Fresh fear spurred the set-set to finally lift the blinded interface hood from their eyes and look. The walls were the computer, a forest of rod-thin processors glittering within columns of sparkling coolant.
<the utopian network. then you watched? you saw everything i found. you utopians, you’re the ones trying to expose this, aren’t you? the world goes down and you suck up the profits like parasites and shoot them into space!> They dug their fingers into Martin’s sleeve. <don’t let them use you like this, mason! the utopians know the truth already, but they want the announcement to come from you instead of them, so no one will realize it was their plan. when the saneer-weeksbooth bash’ is arrested, they’ll control all global transit, just in time to exploit the chaos!>
“It isn’t the Utopians.”
<of course it is! who else wouldn’t care about the consequences of exposing this?>
“I don’t care,” answered a new voice, tired and cracking as it rose from the depths of a thick grove of computers. “I’m not allowed to. Law and only law, that’s my job.”

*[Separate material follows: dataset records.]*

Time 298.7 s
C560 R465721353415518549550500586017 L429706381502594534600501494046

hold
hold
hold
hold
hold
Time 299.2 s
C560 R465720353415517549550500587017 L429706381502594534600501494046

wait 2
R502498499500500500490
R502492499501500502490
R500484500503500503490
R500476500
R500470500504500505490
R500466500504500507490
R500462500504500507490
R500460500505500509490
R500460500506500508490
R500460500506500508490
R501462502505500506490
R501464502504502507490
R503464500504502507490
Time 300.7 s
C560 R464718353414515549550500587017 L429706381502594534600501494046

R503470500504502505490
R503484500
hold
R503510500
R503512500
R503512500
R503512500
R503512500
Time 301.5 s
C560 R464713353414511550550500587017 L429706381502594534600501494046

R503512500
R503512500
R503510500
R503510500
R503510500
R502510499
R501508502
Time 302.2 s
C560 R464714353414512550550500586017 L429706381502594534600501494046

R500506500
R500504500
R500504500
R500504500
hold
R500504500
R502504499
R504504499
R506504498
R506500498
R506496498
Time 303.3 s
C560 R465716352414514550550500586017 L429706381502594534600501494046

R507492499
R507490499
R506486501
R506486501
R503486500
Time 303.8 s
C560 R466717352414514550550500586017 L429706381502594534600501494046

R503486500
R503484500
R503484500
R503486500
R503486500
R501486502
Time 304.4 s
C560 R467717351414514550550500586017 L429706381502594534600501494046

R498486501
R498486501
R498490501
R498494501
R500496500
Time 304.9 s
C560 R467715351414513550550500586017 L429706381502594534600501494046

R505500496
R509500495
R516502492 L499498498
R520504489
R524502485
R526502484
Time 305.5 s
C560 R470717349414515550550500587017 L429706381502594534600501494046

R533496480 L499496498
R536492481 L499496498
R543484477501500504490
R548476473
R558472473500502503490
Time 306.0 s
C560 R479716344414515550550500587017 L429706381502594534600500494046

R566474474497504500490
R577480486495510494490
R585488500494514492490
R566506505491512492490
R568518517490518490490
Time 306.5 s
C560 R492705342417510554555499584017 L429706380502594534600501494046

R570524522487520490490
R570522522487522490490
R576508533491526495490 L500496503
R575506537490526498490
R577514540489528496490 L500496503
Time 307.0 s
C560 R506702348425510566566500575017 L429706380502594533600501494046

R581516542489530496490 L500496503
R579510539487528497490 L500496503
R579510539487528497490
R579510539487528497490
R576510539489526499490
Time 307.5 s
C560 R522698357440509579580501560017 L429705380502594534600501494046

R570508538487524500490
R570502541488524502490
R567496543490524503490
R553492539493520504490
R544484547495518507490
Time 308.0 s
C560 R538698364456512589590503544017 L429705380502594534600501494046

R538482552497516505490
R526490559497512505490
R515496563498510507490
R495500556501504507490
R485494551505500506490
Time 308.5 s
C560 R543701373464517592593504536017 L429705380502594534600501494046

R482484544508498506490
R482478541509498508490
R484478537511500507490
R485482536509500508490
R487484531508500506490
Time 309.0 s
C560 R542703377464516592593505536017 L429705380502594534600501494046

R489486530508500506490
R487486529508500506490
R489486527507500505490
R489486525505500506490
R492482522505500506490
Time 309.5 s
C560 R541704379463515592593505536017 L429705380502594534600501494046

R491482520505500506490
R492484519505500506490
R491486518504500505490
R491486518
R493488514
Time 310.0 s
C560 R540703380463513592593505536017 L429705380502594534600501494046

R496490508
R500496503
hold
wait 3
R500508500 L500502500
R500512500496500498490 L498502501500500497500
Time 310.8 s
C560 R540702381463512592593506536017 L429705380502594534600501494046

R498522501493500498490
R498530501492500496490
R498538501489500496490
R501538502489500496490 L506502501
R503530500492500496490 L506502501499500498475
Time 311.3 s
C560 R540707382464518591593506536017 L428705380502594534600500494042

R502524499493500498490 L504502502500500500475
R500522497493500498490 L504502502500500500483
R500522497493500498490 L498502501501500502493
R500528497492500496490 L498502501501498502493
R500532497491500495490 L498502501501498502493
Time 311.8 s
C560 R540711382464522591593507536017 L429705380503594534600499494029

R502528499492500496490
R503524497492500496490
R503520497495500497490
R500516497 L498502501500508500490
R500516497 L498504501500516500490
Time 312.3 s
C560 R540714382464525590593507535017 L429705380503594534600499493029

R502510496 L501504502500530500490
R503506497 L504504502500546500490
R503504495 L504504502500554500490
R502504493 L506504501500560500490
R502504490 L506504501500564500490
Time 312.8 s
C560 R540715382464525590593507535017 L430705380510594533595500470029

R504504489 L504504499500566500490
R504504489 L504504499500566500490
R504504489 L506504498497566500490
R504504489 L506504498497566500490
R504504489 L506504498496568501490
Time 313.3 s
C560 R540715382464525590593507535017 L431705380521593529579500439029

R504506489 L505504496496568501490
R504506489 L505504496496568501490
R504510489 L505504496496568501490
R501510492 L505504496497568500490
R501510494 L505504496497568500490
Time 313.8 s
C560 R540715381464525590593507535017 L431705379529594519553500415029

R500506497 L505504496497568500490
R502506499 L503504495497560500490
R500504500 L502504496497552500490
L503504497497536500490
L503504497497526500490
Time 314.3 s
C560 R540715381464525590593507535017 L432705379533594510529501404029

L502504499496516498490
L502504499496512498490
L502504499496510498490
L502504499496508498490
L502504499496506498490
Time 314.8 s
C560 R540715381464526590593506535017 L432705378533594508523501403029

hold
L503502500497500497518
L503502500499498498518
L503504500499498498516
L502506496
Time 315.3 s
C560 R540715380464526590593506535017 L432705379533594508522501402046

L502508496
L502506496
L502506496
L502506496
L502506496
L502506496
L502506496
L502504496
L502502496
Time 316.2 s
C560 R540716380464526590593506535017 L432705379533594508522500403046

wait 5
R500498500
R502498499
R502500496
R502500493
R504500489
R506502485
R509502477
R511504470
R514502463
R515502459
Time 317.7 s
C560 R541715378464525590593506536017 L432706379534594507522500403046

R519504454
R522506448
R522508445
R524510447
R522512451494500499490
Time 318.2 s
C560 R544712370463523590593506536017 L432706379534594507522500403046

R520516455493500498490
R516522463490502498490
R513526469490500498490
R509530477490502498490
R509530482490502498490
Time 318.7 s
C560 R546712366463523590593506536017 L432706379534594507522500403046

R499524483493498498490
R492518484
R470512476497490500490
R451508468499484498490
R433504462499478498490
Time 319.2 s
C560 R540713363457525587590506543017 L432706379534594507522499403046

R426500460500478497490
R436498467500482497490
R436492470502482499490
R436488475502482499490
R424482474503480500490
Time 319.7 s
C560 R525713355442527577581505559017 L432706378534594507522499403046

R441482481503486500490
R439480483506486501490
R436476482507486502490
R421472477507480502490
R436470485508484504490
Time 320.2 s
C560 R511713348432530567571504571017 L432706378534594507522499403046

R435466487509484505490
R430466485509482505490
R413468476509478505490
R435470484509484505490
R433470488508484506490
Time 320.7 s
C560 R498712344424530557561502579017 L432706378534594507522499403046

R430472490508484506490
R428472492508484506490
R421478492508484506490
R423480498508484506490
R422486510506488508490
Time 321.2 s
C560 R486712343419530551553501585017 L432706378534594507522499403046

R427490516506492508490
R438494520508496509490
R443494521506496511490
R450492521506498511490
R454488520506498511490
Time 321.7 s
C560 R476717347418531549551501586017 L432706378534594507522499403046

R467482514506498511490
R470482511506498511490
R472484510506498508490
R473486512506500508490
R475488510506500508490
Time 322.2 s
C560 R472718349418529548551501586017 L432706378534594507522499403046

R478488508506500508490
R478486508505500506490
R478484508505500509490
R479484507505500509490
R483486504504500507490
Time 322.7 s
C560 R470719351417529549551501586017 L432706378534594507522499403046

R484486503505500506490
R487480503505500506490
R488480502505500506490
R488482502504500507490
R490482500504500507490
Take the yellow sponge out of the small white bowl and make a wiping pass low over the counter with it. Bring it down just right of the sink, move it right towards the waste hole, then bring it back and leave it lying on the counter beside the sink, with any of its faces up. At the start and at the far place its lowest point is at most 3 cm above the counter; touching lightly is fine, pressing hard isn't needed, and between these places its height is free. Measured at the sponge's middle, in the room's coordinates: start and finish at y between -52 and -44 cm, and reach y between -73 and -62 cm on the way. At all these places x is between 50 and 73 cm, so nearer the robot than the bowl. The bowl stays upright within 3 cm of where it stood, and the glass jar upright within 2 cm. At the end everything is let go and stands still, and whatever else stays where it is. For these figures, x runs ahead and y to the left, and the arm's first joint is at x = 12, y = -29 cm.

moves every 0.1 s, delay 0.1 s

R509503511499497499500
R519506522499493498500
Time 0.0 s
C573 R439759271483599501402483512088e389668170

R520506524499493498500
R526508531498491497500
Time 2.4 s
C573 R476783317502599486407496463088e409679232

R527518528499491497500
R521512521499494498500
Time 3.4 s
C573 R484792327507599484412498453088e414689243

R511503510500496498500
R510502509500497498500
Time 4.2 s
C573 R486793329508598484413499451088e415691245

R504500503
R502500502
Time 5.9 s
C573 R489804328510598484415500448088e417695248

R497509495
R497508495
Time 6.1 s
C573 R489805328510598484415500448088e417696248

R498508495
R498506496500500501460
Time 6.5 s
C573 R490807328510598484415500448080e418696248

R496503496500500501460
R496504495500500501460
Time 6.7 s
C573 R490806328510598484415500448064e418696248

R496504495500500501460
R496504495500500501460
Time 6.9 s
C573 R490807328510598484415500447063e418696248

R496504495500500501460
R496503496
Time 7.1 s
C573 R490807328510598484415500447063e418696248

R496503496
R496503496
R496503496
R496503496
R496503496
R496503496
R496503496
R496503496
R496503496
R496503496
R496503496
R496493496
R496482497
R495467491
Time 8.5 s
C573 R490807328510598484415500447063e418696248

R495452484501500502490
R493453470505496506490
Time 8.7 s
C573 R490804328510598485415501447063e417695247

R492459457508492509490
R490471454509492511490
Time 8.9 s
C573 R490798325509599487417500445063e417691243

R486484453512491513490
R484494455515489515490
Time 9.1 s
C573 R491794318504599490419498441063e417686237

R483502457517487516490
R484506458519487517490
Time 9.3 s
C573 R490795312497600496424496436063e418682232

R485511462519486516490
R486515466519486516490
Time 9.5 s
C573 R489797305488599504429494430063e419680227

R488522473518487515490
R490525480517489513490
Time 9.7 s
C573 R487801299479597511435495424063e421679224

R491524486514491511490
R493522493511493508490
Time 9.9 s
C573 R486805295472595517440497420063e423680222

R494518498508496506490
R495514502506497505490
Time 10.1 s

<who’s that? who’s there?>
“Police Commissioner General Ektor Carlyle Papadelias.” Papa strolled forward, flexing their work-stiffened shoulders, slim and ancient like a cliff-face tree that keeps its trunk pole-thin as it puts the growing strength of centuries into its roots. “The Mason and the Utopians are both working for me on this one, me and Romanova, and so are you. Now, start from the beginning and tell me what you found. Everything.”